Koukourakis Georgios V, Kouloulias Vassilios, Koukourakis Michael J, Zacharias Georgios A, Zabatis Haralabos, Kouvaris John
Attikon University Hospital of Athens, 2nd Radiology Department, Radiation Therapy Unit, Medical School of Athens, Greece.
Molecules. 2008 Aug 27;13(8):1897-922. doi: 10.3390/molecules13081897.

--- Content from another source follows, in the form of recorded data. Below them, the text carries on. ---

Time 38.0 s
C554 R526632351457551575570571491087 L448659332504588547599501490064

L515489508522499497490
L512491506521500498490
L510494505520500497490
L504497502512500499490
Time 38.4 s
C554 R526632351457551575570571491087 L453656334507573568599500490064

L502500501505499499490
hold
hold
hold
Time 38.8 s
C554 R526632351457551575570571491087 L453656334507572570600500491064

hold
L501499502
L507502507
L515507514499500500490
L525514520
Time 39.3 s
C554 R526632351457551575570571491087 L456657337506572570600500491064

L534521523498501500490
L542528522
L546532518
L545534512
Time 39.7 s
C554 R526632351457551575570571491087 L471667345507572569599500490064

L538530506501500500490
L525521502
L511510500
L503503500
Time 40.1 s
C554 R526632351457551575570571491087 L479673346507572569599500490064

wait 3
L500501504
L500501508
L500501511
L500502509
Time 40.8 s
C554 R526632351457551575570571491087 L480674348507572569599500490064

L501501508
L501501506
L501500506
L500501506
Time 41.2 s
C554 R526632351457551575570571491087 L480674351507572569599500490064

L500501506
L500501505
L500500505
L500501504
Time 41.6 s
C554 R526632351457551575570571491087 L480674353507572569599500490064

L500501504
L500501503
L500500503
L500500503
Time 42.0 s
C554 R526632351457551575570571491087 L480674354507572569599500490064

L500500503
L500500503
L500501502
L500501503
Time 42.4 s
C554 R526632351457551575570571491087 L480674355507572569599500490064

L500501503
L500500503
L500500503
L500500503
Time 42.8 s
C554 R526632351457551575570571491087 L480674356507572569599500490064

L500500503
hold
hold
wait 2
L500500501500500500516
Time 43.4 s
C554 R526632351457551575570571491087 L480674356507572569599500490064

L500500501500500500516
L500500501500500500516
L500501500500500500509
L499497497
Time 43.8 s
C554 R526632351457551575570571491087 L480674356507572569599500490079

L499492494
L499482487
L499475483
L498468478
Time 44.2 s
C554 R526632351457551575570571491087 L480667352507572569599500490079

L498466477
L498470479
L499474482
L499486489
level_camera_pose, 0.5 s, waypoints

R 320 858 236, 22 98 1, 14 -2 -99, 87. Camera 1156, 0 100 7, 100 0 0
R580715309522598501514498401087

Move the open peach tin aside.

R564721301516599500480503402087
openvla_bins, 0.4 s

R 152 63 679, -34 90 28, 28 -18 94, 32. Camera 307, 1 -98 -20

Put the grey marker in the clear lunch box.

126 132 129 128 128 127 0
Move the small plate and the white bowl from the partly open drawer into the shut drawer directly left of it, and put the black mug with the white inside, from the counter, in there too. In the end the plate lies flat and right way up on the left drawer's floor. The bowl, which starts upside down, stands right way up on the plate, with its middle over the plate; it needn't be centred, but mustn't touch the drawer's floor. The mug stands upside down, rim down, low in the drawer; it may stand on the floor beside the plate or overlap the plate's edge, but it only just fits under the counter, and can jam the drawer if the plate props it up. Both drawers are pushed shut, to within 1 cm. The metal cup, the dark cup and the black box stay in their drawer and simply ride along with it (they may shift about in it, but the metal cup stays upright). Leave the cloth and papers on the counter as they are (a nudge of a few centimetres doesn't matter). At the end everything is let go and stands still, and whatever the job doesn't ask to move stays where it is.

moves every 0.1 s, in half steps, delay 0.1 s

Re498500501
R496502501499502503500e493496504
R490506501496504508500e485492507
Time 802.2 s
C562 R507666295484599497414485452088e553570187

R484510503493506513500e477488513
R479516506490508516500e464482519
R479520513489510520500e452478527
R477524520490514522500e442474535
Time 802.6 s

Capecitabine (Xeloda) was developed as a pro-drug of fluorouracil (FU), with the aim of improving tolerability and intratumor drug concentrations through its tumorspecific conversion to the active drug. The purpose of this paper is to review the available information on capecitabine, focusing on its clinical effectiveness against various carcinomas. Identification of all eligible English trails was made by searching the PubMed and Cochrane databases from 1980 to 2007. Search terms included capecitabine, Xeloda and cancer treatment. Nowadays, FDA has approved the use of capecitabine as a first line therapy in patients with metastatic colorectal cancer when single-agent fluoropyrimidine is preferred. The drug is also approved for use as a single agent in metastatic breast cancer patients who are resistant to both anthracycline and paclitaxel-based regimens or when further anthracycline treatment is contraindicated. It is also approved in combination with docetaxel after failure of prior anthracycline-based chemotherapy. In patients with prostate, pancreatic, renal cell and ovarian carcinomas, capecitabine as a single-agent or in combination with other drugs has also shown benefits. Improved tolerability and comparable efficacy, compared with the intravenous FU/LV combination, in addition to its oral administration, make capecitabine an attractive option for the treatment of several types of carcinomas.
卡培他滨(希罗达)是作为氟尿嘧啶(FU)的前体药物开发的,目的是通过其肿瘤特异性转化为活性药物来提高耐受性和肿瘤内药物浓度。本文的目的是回顾关于卡培他滨的现有信息,重点关注其对各种癌症的临床疗效。通过检索1980年至2007年的PubMed和Cochrane数据库来识别所有符合条件的英文试验。检索词包括卡培他滨、希罗达和癌症治疗。如今,美国食品药品监督管理局(FDA)已批准将卡培他滨用作转移性结直肠癌患者的一线治疗药物,前提是首选单药氟嘧啶。该药物也被批准用于对蒽环类和紫杉醇类方案均耐药或进一步使用蒽环类治疗禁忌的转移性乳腺癌患者的单药治疗。它还被批准在先前行基于蒽环类化疗失败后与多西他赛联合使用。在前列腺癌、胰腺癌、肾细胞癌和卵巢癌患者中,卡培他滨作为单药或与其他药物联合使用也显示出益处。与静脉注射FU/LV联合方案相比,卡培他滨耐受性更好且疗效相当,此外它还可口服,这使其成为治疗多种癌症的一个有吸引力的选择。